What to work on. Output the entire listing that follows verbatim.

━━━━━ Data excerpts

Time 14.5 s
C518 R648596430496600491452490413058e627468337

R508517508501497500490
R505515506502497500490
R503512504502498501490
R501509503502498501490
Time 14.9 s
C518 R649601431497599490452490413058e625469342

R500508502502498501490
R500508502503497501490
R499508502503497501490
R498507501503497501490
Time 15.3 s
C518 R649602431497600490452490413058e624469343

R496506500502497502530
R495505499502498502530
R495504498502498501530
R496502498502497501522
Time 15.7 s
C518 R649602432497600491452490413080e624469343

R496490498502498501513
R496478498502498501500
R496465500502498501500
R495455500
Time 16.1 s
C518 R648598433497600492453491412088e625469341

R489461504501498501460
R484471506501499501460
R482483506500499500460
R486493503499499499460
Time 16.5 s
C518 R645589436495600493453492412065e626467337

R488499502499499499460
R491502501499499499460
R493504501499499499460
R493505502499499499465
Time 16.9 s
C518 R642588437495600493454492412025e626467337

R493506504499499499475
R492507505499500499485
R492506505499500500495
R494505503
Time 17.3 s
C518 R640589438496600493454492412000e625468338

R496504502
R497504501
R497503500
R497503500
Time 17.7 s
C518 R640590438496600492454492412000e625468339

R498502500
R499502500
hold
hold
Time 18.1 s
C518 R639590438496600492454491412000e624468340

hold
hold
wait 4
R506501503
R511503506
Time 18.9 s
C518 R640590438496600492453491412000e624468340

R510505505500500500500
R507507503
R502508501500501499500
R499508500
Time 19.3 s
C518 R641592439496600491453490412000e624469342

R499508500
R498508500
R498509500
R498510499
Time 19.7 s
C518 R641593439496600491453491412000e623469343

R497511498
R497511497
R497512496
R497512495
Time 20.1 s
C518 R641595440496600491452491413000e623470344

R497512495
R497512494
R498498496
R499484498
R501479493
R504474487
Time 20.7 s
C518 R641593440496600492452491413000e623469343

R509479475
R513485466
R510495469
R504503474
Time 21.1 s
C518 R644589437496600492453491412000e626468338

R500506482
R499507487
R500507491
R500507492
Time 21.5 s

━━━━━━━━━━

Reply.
Time 14.5 s
C518 R648596430496600491452490413058e627468337

R508517508501497500490
R505515506502497500490
R503512504502498501490
R501509503502498501490
Time 14.9 s
C518 R649601431497599490452490413058e625469342

R500508502502498501490
R500508502503497501490
R499508502503497501490
R498507501503497501490
Time 15.3 s
C518 R649602431497600490452490413058e624469343

R496506500502497502530
R495505499502498502530
R495504498502498501530
R496502498502497501522
Time 15.7 s
C518 R649602432497600491452490413080e624469343

R496490498502498501513
R496478498502498501500
R496465500502498501500
R495455500
Time 16.1 s
C518 R648598433497600492453491412088e625469341

R489461504501498501460
R484471506501499501460
R482483506500499500460
R486493503499499499460
Time 16.5 s
C518 R645589436495600493453492412065e626467337

R488499502499499499460
R491502501499499499460
R493504501499499499460
R493505502499499499465
Time 16.9 s
C518 R642588437495600493454492412025e626467337

R493506504499499499475
R492507505499500499485
R492506505499500500495
R494505503
Time 17.3 s
C518 R640589438496600493454492412000e625468338

R496504502
R497504501
R497503500
R497503500
Time 17.7 s
C518 R640590438496600492454492412000e625468339

R498502500
R499502500
hold
hold
Time 18.1 s
C518 R639590438496600492454491412000e624468340

hold
hold
wait 4
R506501503
R511503506
Time 18.9 s
C518 R640590438496600492453491412000e624468340

R510505505500500500500
R507507503
R502508501500501499500
R499508500
Time 19.3 s
C518 R641592439496600491453490412000e624469342

R499508500
R498508500
R498509500
R498510499
Time 19.7 s
C518 R641593439496600491453491412000e623469343

R497511498
R497511497
R497512496
R497512495
Time 20.1 s
C518 R641595440496600491452491413000e623470344

R497512495
R497512494
R498498496
R499484498
R501479493
R504474487
Time 20.7 s
C518 R641593440496600492452491413000e623469343

R509479475
R513485466
R510495469
R504503474
Time 21.1 s
C518 R644589437496600492453491412000e626468338

R500506482
R499507487
R500507491
R500507492
Time 21.5 s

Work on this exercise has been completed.